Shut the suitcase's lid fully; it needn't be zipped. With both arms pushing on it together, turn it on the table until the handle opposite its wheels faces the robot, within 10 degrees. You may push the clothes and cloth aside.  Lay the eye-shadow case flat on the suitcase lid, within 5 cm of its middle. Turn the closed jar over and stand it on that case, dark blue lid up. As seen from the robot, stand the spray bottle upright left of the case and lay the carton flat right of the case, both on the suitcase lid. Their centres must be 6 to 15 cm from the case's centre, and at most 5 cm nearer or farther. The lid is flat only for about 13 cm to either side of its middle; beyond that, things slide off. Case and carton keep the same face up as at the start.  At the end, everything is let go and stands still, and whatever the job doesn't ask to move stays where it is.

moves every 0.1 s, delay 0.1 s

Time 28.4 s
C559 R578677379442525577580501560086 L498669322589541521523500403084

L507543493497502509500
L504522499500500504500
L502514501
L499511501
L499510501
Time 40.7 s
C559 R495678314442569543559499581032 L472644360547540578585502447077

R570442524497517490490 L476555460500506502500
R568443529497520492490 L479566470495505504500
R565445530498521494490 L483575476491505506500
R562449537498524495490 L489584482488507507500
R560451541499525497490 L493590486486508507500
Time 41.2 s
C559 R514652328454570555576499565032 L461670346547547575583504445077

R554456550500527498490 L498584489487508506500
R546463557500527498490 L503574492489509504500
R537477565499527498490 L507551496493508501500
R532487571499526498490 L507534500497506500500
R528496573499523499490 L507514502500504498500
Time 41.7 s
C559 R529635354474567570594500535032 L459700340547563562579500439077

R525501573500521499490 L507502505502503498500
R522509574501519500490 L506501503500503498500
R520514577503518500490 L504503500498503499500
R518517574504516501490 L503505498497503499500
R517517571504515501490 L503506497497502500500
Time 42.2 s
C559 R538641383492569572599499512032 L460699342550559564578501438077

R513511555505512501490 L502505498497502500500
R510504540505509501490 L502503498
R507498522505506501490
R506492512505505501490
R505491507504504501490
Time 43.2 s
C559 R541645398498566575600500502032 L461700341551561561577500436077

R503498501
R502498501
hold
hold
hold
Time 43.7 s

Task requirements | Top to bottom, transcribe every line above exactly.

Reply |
Shut the suitcase's lid fully; it needn't be zipped. With both arms pushing on it together, turn it on the table until the handle opposite its wheels faces the robot, within 10 degrees. You may push the clothes and cloth aside.  Lay the eye-shadow case flat on the suitcase lid, within 5 cm of its middle. Turn the closed jar over and stand it on that case, dark blue lid up. As seen from the robot, stand the spray bottle upright left of the case and lay the carton flat right of the case, both on the suitcase lid. Their centres must be 6 to 15 cm from the case's centre, and at most 5 cm nearer or farther. The lid is flat only for about 13 cm to either side of its middle; beyond that, things slide off. Case and carton keep the same face up as at the start.  At the end, everything is let go and stands still, and whatever the job doesn't ask to move stays where it is.

moves every 0.1 s, delay 0.1 s

Time 28.4 s
C559 R578677379442525577580501560086 L498669322589541521523500403084

L507543493497502509500
L504522499500500504500
L502514501
L499511501
L499510501
Time 40.7 s
C559 R495678314442569543559499581032 L472644360547540578585502447077

R570442524497517490490 L476555460500506502500
R568443529497520492490 L479566470495505504500
R565445530498521494490 L483575476491505506500
R562449537498524495490 L489584482488507507500
R560451541499525497490 L493590486486508507500
Time 41.2 s
C559 R514652328454570555576499565032 L461670346547547575583504445077

R554456550500527498490 L498584489487508506500
R546463557500527498490 L503574492489509504500
R537477565499527498490 L507551496493508501500
R532487571499526498490 L507534500497506500500
R528496573499523499490 L507514502500504498500
Time 41.7 s
C559 R529635354474567570594500535032 L459700340547563562579500439077

R525501573500521499490 L507502505502503498500
R522509574501519500490 L506501503500503498500
R520514577503518500490 L504503500498503499500
R518517574504516501490 L503505498497503499500
R517517571504515501490 L503506497497502500500
Time 42.2 s
C559 R538641383492569572599499512032 L460699342550559564578501438077

R513511555505512501490 L502505498497502500500
R510504540505509501490 L502503498
R507498522505506501490
R506492512505505501490
R505491507504504501490
Time 43.2 s
C559 R541645398498566575600500502032 L461700341551561561577500436077

R503498501
R502498501
hold
hold
hold
Time 43.7 s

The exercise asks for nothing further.